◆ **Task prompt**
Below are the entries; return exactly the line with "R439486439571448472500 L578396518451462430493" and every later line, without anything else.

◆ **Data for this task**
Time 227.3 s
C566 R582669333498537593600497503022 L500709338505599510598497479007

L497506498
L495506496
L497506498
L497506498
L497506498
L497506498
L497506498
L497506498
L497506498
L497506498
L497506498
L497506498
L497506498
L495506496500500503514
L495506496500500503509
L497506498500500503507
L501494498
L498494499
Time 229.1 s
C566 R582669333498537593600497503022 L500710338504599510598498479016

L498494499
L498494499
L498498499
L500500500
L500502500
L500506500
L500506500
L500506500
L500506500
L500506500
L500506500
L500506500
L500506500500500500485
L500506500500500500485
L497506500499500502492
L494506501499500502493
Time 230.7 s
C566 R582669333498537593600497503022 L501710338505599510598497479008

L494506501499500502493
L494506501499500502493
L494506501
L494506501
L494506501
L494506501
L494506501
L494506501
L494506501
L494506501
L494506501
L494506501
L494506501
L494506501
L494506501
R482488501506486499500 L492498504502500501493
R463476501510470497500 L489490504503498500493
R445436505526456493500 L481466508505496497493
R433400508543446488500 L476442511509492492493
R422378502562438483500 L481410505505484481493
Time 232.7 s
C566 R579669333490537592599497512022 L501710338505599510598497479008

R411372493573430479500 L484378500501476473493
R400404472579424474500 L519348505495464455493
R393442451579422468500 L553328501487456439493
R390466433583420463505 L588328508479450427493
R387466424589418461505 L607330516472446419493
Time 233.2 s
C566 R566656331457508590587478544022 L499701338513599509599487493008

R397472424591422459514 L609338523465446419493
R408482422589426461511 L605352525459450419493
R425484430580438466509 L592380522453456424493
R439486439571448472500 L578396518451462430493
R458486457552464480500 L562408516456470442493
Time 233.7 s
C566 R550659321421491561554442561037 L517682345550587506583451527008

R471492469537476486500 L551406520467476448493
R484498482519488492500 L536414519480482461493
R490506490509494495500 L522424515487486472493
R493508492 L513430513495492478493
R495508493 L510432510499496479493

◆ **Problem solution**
R439486439571448472500 L578396518451462430493
R458486457552464480500 L562408516456470442493
Time 233.7 s
C566 R550659321421491561554442561037 L517682345550587506583451527008

R471492469537476486500 L551406520467476448493
R484498482519488492500 L536414519480482461493
R490506490509494495500 L522424515487486472493
R493508492 L513430513495492478493
R495508493 L510432510499496479493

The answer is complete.